Мы готовились воевать «малой кровью и на чужой земле» — почему? Потому что Красная Армия (по мысли Л.Д.Троцкого и его единомышленников, долгое время заправлявших советскими Вооруженными Силами) должна была нести освобождение угнетенным классовым братьям в Европе и Азии, истребляя при этом классовых врагов, в кои чохом была зачислена буржуазная интеллигенция — священники, юристы, художники и писатели. Короче, все, кто не долбил кайлом уголь в шахтах или гранит в карьерах. При том, что сами интернационал-большевики (ленинское окружение, первые руководители Советской России) никогда в жизни не то что лопатой — ножницами не работали! Весь этот хоровод смертей Троцкий, Бухарин, Каменев, Зиновьев и прочие вожди помельче планировали учинить ради счастья наших зарубежных классовых братьев.
Классовые же братья получать освобождение из наших рук очевидно не торопились. Ни в Испании, ни, позже, в Финляндии. Вместо легкой прогулки под гул восторженной толпы Красная Армия в Суоми столкнулась с отчаянно-яростным сопротивлением простых финских ребят, одетых в военную форму.
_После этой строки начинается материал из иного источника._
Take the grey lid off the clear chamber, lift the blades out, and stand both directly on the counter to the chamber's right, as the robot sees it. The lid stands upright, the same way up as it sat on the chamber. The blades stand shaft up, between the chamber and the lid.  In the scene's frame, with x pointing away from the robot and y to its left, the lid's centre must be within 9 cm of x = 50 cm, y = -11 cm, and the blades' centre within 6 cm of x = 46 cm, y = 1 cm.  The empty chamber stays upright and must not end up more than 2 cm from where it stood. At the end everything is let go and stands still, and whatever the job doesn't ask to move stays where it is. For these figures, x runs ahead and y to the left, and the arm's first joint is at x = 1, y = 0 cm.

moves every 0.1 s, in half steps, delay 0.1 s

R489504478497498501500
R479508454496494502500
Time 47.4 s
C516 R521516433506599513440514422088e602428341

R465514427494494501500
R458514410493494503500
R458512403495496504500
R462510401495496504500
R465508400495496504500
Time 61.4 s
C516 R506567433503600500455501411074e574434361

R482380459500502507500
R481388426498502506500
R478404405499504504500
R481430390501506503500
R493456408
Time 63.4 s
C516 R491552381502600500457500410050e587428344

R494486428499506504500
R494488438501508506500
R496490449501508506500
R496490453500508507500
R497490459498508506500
Следовательно — сама идея «нести революцию на штыках Красной Армии» оказалась порочна и бесперспективна, и ее следовало незамедлительно задвинуть в самый дальний ящик самого дальнего шкафа, а на рабочие столы Генерального штаба положить какую-то другую доктрину, которая будет отражать изменившиеся коренным образом политические реалии, возникшие в это время в Европе.
Поэтому вместе с ненужными стране «пролетарскими» полководцами в расстрельные подвалы была загнана и идея «классовой войны» — ее место в фундаменте советской идеологии прочно занимает идея советского патриотизма, идея национал-коммунизма.
Идея советского патриотизма как базовая концепция государственной идеологии появляется в 1939 году. За несколько месяцев до этого она становится одним из моментов советской пропаганды, но тогда еще лишь в качестве второстепенной, вспомогательной. Сталин еще не решается выбросить на свалку истории ленинизм-троцкизм с его отрицанием «национального» в угоду «классовому». Сталин еще пытается совместить несовместимое, и в политбеседах, что идут по всей стране, главной все еще остается идея пролетарского интернационализма.
Очень скоро все поменяется. Идея «пролетарского интернационализма» под пулями немецких рабочих и крестьян благополучно сдохнет, а идея советского, даже русского патриотизма станет ведущей. Очень скоро дело дойдет до того, что во всех советских газетах лозунг «Пролетарии всех стран, соединяйтесь!», будет снят, а его место займет лозунг «За нашу Советскую Родину!». Очень скоро — с первыми залпами Отечественной войны.
Ибо лозунг «Пролетарии всех стран, соединяйтесь!», на котором строилась во многом советская военная доктрина в 1920–1937 годах, в ситуации вражеского вторжения в пределы Отечества стал не просто несостоятелен — он стал смертельно опасен для страны! Какие, к чертям собачьим, пролетарии, какое соединение! Эти пролетарии лупят по нам из всех видов оружия — и им глубоко плевать, что мы страстно жаждем с ними соединиться, чтобы вместе с ними бороться с их буржуазией!
Впрочем, несостоятельность и бесперспективность лозунгов «классовой войны» была замечена еще в ходе финской войны. Расчет на то, что, как только советские войска вступят на территорию Финляндии, финские трудящиеся подымут восстание против своих капиталистов — явно не оправдался. И подготовленное на случай такого развития событий советское финское правительство во главе с Куусиненом так и не приступило к исполнению своих обязанностей, оставшись сидеть на чемоданах в Ленинграде — ибо их «подданные» никак не желали признавать в нем «своих» руководителей. Потом это «правительство» вообще было втихую распущено за ненадобностью (как и «финская Красная армия» — наспех переодетые в трофейные польские шинели несколько батальонов регулярной Красной Армии). Потому что на место марксизма как теории мировой пролетарской революции становится национал-коммунизм как государственная идеология Советского Союза.
Война становилась очевидной неизбежностью — и нам требовалось определиться, где, в чьем лагере мы разобьем свои палатки; в то, что нам удастся уклониться от участия в грядущем кровопролитье — не верил ни товарищ Сталин, ни товарищ Молотов, ни последний з/к в колымской тайге. Слишком серьезно немцы взялись за разрушение Версальского мира — чтобы это сошло им с рук.